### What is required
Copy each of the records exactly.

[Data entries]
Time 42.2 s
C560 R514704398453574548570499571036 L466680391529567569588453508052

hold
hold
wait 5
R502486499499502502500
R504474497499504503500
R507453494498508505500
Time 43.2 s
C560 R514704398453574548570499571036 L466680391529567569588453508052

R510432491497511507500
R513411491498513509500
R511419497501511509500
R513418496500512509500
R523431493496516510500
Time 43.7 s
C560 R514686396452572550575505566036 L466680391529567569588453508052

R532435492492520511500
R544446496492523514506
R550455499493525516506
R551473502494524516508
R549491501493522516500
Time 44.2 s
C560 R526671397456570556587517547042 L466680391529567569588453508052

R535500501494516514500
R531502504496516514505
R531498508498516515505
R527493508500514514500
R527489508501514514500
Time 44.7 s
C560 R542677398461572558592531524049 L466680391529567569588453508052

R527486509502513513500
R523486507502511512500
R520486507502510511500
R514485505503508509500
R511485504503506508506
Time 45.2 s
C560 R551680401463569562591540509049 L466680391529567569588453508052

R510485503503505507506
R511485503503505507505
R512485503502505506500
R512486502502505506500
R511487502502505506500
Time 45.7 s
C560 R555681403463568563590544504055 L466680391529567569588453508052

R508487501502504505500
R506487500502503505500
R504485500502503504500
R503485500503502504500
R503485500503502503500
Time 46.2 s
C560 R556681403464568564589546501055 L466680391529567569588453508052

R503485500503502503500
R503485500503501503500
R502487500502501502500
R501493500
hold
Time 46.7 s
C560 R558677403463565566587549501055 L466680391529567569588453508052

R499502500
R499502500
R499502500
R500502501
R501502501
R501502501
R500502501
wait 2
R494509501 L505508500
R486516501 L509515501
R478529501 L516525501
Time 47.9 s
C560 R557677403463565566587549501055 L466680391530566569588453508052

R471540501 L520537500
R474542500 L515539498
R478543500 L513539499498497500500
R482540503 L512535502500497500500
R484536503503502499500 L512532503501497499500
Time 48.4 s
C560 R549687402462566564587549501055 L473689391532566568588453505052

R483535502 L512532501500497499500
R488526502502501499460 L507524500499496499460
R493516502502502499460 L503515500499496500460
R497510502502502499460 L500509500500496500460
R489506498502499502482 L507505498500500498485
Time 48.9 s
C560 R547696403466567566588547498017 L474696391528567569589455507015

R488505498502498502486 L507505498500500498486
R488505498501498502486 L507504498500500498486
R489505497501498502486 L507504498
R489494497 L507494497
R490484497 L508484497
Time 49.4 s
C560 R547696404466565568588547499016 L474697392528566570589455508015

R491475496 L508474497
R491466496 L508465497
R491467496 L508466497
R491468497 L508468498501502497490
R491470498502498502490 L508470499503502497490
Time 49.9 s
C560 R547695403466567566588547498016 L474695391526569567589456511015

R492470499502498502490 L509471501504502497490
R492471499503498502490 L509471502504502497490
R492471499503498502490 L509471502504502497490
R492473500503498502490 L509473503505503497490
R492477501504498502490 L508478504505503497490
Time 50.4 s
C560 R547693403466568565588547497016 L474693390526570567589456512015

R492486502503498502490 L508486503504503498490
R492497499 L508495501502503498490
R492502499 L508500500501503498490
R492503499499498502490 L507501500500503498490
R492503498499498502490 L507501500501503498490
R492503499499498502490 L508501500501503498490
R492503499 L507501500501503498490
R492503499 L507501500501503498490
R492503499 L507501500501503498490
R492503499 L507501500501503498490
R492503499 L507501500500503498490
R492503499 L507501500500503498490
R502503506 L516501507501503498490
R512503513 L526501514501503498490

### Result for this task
Time 42.2 s
C560 R514704398453574548570499571036 L466680391529567569588453508052

hold
hold
wait 5
R502486499499502502500
R504474497499504503500
R507453494498508505500
Time 43.2 s
C560 R514704398453574548570499571036 L466680391529567569588453508052

R510432491497511507500
R513411491498513509500
R511419497501511509500
R513418496500512509500
R523431493496516510500
Time 43.7 s
C560 R514686396452572550575505566036 L466680391529567569588453508052

R532435492492520511500
R544446496492523514506
R550455499493525516506
R551473502494524516508
R549491501493522516500
Time 44.2 s
C560 R526671397456570556587517547042 L466680391529567569588453508052

R535500501494516514500
R531502504496516514505
R531498508498516515505
R527493508500514514500
R527489508501514514500
Time 44.7 s
C560 R542677398461572558592531524049 L466680391529567569588453508052

R527486509502513513500
R523486507502511512500
R520486507502510511500
R514485505503508509500
R511485504503506508506
Time 45.2 s
C560 R551680401463569562591540509049 L466680391529567569588453508052

R510485503503505507506
R511485503503505507505
R512485503502505506500
R512486502502505506500
R511487502502505506500
Time 45.7 s
C560 R555681403463568563590544504055 L466680391529567569588453508052

R508487501502504505500
R506487500502503505500
R504485500502503504500
R503485500503502504500
R503485500503502503500
Time 46.2 s
C560 R556681403464568564589546501055 L466680391529567569588453508052

R503485500503502503500
R503485500503501503500
R502487500502501502500
R501493500
hold
Time 46.7 s
C560 R558677403463565566587549501055 L466680391529567569588453508052

R499502500
R499502500
R499502500
R500502501
R501502501
R501502501
R500502501
wait 2
R494509501 L505508500
R486516501 L509515501
R478529501 L516525501
Time 47.9 s
C560 R557677403463565566587549501055 L466680391530566569588453508052

R471540501 L520537500
R474542500 L515539498
R478543500 L513539499498497500500
R482540503 L512535502500497500500
R484536503503502499500 L512532503501497499500
Time 48.4 s
C560 R549687402462566564587549501055 L473689391532566568588453505052

R483535502 L512532501500497499500
R488526502502501499460 L507524500499496499460
R493516502502502499460 L503515500499496500460
R497510502502502499460 L500509500500496500460
R489506498502499502482 L507505498500500498485
Time 48.9 s
C560 R547696403466567566588547498017 L474696391528567569589455507015

R488505498502498502486 L507505498500500498486
R488505498501498502486 L507504498500500498486
R489505497501498502486 L507504498
R489494497 L507494497
R490484497 L508484497
Time 49.4 s
C560 R547696404466565568588547499016 L474697392528566570589455508015

R491475496 L508474497
R491466496 L508465497
R491467496 L508466497
R491468497 L508468498501502497490
R491470498502498502490 L508470499503502497490
Time 49.9 s
C560 R547695403466567566588547498016 L474695391526569567589456511015

R492470499502498502490 L509471501504502497490
R492471499503498502490 L509471502504502497490
R492471499503498502490 L509471502504502497490
R492473500503498502490 L509473503505503497490
R492477501504498502490 L508478504505503497490
Time 50.4 s
C560 R547693403466568565588547497016 L474693390526570567589456512015

R492486502503498502490 L508486503504503498490
R492497499 L508495501502503498490
R492502499 L508500500501503498490
R492503499499498502490 L507501500500503498490
R492503498499498502490 L507501500501503498490
R492503499499498502490 L508501500501503498490
R492503499 L507501500501503498490
R492503499 L507501500501503498490
R492503499 L507501500501503498490
R492503499 L507501500501503498490
R492503499 L507501500500503498490
R492503499 L507501500500503498490
R502503506 L516501507501503498490
R512503513 L526501514501503498490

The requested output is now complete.